Но, критикуя власть, архиепископ Лука не заходил дальше определенных границ. По-возможности он стремился вписаться в новую советско-церковную симфонию. И даже иногда наивно верил, что она может переродиться в старую, дореволюционную. Во всяком случае, его мысли двигались в эту сторону. Когда летом 1947 года в Крыму отдыхал 1-й заместитель председателя Совета Министров СССР В.М. Молотов, он постарался попасть к нему на прием (не удалось). Логика его была проста: «В дореволюционное время приезжавшие в Ливадию цари обязательно принимали правящего архиерея». В 1958 году, аккурат накануне начала хрущевских гонений, он посылает своего секретаря узнать у уполномоченного, правда ли, что в школах собираются вводить преподавание «Закона Божия»? (11).
В этом контексте можно воспринимать и его отношение к Сталину. «Отец народов» был начальником, которого, по слову Писания, надлежало чтить. 21 декабря 1949 года, в день 70-летия генералиссимуса, в Крыму по распоряжению Луки проводились торжественные молебны. Сам архиепископ в этот день служил в кафедральном соборе и в конце богослужения сказал большую проповедь, упомянул, что советское правительство борется за мир, но имени вождя не касался.
Лука был естественным патриотом. Он вполне искренне служил Родине, чем мог: в госпитале, за письменным столом, в церковной ограде. Но этот его естественный патриотизм иногда отступал перед идеологией. Если же Лука оставался верным естественному патриотизму до конца, то вынужден был становиться на позицию «неосознанного диссидентства», чреватого потерей кафедры. Святитель шел по тонкому льду.
1. Архиепископ Лука (Войно-Ясенецкий). Наука и религия. М., 2006.
2. О журналах «Звезда» и «Ленинград»: 3. ГАРФ. Ф. 6991. Оп.1, № 44. Л.18.
4. ГАРФ. Ф. 6991. Оп.1, № 43. Л. 87.
5. ГАРФ. Ф. 6991. Оп. 1. №. 41, лл. 35, 37.

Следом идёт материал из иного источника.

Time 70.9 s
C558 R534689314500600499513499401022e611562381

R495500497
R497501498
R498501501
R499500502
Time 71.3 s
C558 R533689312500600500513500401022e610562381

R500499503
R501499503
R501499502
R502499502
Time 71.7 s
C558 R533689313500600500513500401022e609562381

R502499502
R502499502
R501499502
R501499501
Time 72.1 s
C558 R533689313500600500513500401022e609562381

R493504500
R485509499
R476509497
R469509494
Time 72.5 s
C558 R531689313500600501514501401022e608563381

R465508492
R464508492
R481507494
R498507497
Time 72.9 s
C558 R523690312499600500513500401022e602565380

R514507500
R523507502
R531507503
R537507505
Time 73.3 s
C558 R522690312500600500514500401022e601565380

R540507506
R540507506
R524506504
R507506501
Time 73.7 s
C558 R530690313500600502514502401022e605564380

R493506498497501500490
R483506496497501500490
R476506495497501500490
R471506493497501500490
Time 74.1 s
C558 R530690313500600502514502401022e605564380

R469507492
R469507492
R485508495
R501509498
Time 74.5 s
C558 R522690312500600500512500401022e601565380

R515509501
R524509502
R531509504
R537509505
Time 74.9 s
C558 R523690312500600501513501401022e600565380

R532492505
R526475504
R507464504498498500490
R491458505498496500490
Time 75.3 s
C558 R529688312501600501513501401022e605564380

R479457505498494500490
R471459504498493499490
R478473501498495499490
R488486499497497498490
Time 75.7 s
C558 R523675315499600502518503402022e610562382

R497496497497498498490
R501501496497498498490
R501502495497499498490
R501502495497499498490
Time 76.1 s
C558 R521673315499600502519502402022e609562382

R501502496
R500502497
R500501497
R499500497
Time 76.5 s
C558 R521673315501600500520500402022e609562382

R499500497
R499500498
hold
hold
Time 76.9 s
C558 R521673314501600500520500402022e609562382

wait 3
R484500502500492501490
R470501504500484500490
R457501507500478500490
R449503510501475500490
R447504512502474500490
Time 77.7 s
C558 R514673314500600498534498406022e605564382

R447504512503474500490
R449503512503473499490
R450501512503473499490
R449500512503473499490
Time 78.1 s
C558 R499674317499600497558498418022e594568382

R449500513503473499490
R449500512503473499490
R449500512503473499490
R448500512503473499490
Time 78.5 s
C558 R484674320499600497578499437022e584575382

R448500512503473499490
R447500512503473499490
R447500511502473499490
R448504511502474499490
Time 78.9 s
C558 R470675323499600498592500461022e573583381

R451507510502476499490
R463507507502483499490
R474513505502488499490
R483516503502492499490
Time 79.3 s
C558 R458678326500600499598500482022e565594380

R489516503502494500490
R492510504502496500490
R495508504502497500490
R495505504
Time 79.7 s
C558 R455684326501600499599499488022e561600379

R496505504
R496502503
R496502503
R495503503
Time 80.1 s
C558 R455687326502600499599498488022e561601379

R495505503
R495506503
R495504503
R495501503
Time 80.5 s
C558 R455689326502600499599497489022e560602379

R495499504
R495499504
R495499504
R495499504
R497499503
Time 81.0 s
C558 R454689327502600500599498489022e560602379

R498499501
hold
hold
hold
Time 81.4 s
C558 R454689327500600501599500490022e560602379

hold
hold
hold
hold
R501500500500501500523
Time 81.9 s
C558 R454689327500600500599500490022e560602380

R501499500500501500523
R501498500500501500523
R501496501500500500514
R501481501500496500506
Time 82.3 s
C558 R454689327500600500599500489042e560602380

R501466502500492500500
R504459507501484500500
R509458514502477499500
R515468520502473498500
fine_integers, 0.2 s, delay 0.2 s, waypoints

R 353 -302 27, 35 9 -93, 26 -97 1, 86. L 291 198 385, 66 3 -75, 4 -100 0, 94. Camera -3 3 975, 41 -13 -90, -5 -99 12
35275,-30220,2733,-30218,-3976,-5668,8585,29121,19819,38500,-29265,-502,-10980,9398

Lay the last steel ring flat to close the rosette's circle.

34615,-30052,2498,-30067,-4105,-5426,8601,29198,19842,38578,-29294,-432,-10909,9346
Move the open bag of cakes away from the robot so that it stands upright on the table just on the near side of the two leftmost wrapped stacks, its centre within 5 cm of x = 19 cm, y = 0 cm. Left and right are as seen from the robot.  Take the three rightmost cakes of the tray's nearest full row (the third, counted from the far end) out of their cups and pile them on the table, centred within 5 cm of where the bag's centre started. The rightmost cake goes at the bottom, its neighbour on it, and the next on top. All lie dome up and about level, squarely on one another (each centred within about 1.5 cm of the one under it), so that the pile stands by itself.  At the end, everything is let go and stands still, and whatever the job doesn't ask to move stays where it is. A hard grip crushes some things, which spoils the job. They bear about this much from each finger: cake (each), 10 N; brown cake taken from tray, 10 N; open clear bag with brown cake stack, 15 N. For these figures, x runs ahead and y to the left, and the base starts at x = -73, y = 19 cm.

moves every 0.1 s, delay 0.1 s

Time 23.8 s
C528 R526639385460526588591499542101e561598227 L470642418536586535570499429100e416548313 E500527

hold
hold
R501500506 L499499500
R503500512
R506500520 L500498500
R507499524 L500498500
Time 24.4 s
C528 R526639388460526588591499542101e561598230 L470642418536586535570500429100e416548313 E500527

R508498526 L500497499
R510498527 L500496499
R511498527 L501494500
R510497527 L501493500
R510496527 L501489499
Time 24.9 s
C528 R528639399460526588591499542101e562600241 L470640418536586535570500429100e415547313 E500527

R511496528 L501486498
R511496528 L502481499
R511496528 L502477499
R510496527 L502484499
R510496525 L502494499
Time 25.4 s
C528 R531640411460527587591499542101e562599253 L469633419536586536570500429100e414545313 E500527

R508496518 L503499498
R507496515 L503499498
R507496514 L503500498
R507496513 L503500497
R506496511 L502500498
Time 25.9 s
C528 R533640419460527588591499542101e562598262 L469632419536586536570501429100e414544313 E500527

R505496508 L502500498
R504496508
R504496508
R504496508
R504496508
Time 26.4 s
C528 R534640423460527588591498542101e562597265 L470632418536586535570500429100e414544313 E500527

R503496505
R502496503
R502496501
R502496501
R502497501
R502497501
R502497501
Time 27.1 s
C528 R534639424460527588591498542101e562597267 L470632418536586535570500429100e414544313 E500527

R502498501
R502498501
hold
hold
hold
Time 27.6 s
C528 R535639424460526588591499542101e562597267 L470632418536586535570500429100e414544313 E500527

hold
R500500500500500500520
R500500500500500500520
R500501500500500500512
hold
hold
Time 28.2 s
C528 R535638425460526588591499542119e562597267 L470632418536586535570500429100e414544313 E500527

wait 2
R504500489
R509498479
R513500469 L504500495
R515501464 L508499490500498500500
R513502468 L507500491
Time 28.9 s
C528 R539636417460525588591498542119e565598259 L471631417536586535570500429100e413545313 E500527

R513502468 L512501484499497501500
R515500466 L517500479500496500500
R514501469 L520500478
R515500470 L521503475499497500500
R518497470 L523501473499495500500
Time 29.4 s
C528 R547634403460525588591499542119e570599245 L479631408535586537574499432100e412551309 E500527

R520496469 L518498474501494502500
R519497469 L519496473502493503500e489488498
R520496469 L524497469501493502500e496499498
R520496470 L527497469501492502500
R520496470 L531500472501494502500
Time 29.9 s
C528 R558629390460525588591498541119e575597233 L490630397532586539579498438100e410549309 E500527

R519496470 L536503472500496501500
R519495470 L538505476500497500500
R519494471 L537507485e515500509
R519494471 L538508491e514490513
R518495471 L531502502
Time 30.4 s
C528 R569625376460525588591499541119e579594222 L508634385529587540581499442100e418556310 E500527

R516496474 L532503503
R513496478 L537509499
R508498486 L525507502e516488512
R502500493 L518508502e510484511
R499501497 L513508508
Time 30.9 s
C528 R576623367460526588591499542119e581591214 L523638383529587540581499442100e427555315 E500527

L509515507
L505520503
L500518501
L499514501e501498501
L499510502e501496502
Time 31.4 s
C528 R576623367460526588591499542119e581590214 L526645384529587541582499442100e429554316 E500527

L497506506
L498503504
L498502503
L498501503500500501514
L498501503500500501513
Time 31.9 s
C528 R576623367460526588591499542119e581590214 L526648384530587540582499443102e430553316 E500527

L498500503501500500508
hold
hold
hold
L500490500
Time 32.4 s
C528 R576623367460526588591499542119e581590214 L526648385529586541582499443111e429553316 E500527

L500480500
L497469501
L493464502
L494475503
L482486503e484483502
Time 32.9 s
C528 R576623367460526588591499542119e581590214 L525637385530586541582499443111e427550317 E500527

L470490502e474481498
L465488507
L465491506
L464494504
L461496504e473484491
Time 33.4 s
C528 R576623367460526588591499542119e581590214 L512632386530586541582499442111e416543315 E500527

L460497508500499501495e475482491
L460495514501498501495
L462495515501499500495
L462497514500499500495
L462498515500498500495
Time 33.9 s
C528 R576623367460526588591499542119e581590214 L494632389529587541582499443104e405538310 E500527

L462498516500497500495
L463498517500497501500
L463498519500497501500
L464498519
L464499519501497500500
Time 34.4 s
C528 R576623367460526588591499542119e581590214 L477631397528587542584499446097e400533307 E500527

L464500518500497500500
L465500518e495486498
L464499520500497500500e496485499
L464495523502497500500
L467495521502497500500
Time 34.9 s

6. ГАРФ. Ф. 6991. Оп. 1. № 41. Л. 29.
7. Крымская епархия под началом святителя Луки (Войно-Ясенецкого):Сборник документов, Симферополь, 2010.
8. Там же.
9. Там же.
10. Там же.
11. ГАРФ. Ф. 6991. Оп. 1. № 1497. Л. 27.
Архиепископ Лука (в миру Валентин Феликсович Во́йно-Ясене́цкий) родился 27 апреля (по новому стилю 9 мая) 1877 г. в Керчи. Врач-хирург, профессор медицины и духовный писатель, епископ Русской православной церкви, с апреля 1946 года — архиепископ Симферопольский и Крымский. Лауреат Сталинской премии первой степени (1944). Скончался 11 июня 1961 года в Симферополе. В августе 2000 года канонизирован Русской православной церковью в сонме новомучеников и исповедников Российских для общецерковного почитания. Церковная память владыки совершается 11 июня.